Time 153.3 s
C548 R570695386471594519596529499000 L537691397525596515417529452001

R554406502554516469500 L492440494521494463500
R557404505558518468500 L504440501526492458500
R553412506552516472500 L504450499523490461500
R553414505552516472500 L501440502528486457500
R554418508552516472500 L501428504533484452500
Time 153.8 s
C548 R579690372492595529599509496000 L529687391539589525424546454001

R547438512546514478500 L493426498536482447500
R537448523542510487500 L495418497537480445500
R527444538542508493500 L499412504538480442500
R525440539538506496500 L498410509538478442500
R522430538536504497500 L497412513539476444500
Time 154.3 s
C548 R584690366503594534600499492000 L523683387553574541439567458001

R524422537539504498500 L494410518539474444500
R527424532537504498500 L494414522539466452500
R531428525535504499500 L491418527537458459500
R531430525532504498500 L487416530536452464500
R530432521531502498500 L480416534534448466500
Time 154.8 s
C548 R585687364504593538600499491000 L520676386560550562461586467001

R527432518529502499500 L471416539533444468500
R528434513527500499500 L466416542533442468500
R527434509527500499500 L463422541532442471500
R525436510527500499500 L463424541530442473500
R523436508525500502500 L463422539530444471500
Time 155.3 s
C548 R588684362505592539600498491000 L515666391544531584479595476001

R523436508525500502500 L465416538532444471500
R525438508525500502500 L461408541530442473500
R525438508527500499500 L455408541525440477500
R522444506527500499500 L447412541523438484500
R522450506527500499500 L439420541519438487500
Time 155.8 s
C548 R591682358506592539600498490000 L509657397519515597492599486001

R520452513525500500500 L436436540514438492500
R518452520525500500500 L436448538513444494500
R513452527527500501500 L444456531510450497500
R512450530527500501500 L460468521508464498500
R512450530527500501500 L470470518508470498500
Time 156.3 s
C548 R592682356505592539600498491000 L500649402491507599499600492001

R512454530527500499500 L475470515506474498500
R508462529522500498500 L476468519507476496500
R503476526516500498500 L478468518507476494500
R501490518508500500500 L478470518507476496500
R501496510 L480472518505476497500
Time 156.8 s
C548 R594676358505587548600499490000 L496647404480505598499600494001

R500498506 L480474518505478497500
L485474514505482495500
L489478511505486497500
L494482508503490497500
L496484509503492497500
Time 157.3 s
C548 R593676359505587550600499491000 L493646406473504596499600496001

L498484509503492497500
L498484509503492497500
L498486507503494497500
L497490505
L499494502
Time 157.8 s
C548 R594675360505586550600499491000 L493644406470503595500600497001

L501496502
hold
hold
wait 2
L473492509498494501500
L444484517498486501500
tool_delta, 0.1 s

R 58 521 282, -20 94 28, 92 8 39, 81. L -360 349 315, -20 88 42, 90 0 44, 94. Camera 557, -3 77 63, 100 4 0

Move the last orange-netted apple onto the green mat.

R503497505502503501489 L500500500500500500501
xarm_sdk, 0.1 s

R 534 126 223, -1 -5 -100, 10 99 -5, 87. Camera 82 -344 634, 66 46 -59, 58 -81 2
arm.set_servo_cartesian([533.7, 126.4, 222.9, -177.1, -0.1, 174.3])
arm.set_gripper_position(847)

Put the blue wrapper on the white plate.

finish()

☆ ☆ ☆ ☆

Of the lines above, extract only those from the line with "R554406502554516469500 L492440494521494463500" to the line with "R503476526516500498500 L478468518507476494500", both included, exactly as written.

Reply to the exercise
R554406502554516469500 L492440494521494463500
R557404505558518468500 L504440501526492458500
R553412506552516472500 L504450499523490461500
R553414505552516472500 L501440502528486457500
R554418508552516472500 L501428504533484452500
Time 153.8 s
C548 R579690372492595529599509496000 L529687391539589525424546454001

R547438512546514478500 L493426498536482447500
R537448523542510487500 L495418497537480445500
R527444538542508493500 L499412504538480442500
R525440539538506496500 L498410509538478442500
R522430538536504497500 L497412513539476444500
Time 154.3 s
C548 R584690366503594534600499492000 L523683387553574541439567458001

R524422537539504498500 L494410518539474444500
R527424532537504498500 L494414522539466452500
R531428525535504499500 L491418527537458459500
R531430525532504498500 L487416530536452464500
R530432521531502498500 L480416534534448466500
Time 154.8 s
C548 R585687364504593538600499491000 L520676386560550562461586467001

R527432518529502499500 L471416539533444468500
R528434513527500499500 L466416542533442468500
R527434509527500499500 L463422541532442471500
R525436510527500499500 L463424541530442473500
R523436508525500502500 L463422539530444471500
Time 155.3 s
C548 R588684362505592539600498491000 L515666391544531584479595476001

R523436508525500502500 L465416538532444471500
R525438508525500502500 L461408541530442473500
R525438508527500499500 L455408541525440477500
R522444506527500499500 L447412541523438484500
R522450506527500499500 L439420541519438487500
Time 155.8 s
C548 R591682358506592539600498490000 L509657397519515597492599486001

R520452513525500500500 L436436540514438492500
R518452520525500500500 L436448538513444494500
R513452527527500501500 L444456531510450497500
R512450530527500501500 L460468521508464498500
R512450530527500501500 L470470518508470498500
Time 156.3 s
C548 R592682356505592539600498491000 L500649402491507599499600492001

R512454530527500499500 L475470515506474498500
R508462529522500498500 L476468519507476496500
R503476526516500498500 L478468518507476494500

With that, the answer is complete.